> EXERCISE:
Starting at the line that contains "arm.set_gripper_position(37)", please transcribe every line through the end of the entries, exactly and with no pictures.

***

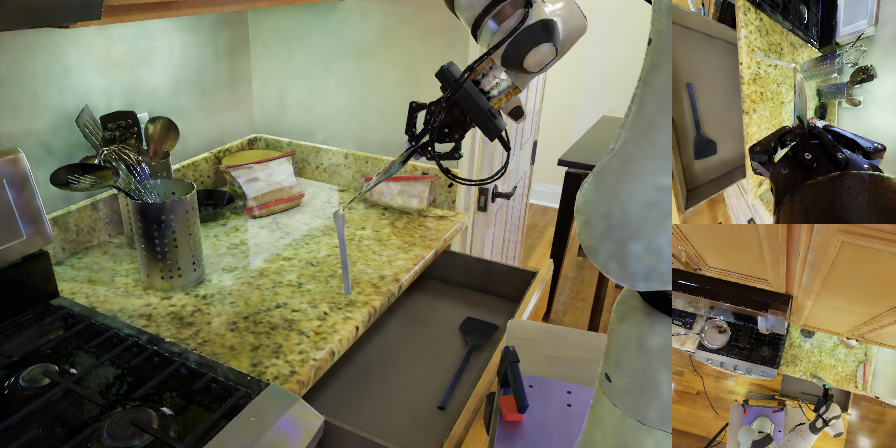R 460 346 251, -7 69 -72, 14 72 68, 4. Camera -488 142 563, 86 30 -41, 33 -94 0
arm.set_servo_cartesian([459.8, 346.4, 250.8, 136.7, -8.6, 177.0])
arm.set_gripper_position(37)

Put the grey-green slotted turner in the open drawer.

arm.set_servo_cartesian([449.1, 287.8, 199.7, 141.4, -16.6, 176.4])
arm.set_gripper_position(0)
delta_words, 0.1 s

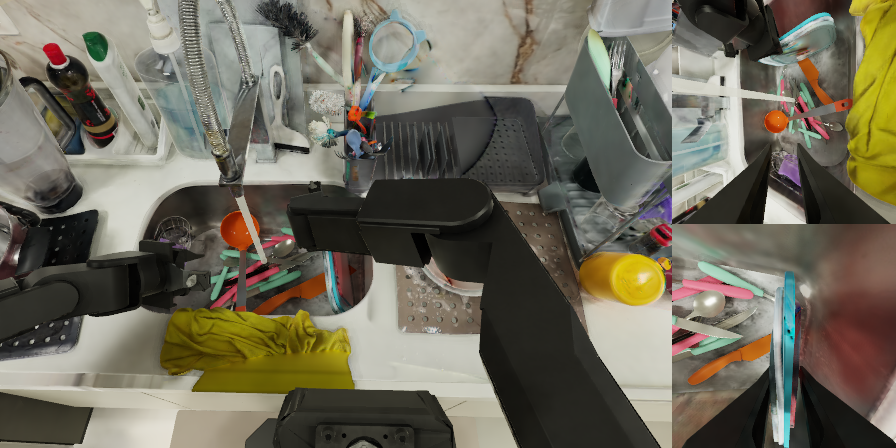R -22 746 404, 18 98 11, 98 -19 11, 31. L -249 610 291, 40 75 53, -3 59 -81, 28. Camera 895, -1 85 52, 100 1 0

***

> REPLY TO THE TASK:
arm.set_gripper_position(37)

Put the grey-green slotted turner in the open drawer.

arm.set_servo_cartesian([449.1, 287.8, 199.7, 141.4, -16.6, 176.4])
arm.set_gripper_position(0)
delta_words, 0.1 s

R -22 746 404, 18 98 11, 98 -19 11, 31. L -249 610 291, 40 75 53, -3 59 -81, 28. Camera 895, -1 85 52, 100 1 0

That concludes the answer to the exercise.